Unincorporated community in Minnesota, United States

Marcell is an unincorporated community in Marcell Township, Itasca County, Minnesota, United States.

Minnesota State Highways 38 and 286 are two of the main routes in the community.

Marcell is located 28 miles north of Grand Rapids. The community is located within the Chippewa National Forest.

Nearby places include Bigfork, Talmoon, Bowstring, Deer River, and Effie.

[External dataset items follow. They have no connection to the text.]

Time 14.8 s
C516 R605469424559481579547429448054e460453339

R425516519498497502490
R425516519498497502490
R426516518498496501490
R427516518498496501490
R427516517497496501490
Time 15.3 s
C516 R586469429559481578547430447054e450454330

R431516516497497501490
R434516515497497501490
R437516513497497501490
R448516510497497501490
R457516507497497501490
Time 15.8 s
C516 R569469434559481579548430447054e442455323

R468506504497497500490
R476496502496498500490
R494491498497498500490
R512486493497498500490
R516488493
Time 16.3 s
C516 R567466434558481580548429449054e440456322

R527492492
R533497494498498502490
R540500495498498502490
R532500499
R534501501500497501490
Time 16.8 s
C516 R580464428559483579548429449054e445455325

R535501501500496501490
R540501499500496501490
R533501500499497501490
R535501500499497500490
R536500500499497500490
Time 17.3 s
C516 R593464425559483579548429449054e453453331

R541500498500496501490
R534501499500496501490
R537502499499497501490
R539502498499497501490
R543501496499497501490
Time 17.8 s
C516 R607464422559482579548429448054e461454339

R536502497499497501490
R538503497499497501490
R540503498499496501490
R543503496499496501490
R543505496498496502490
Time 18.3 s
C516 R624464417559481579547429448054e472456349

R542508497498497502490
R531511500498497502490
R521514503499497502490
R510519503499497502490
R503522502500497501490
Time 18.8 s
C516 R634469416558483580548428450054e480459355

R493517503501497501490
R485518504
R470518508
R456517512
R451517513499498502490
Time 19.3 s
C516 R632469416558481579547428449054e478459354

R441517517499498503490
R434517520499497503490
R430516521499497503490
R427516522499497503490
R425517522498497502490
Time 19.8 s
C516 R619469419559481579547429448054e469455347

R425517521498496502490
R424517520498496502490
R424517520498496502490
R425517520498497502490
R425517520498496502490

Despite its unincorporated status, Marcell appears on most more detailed maps of Minnesota due to the presence of several locally important businesses and the lack of larger communities in the surrounding area. In addition, it has its own post office with the ZIP code 56657.

==History==
Marcell was founded under the name Turtle Lake in 1905. The name was changed to Marcell the following year due to a name conflict with other communities named Turtle Lake. The name Marcell is in honor of Andy Marcell, a conductor on the former Minneapolis and Rainy River Railway, who was involved in a railway accident in the area.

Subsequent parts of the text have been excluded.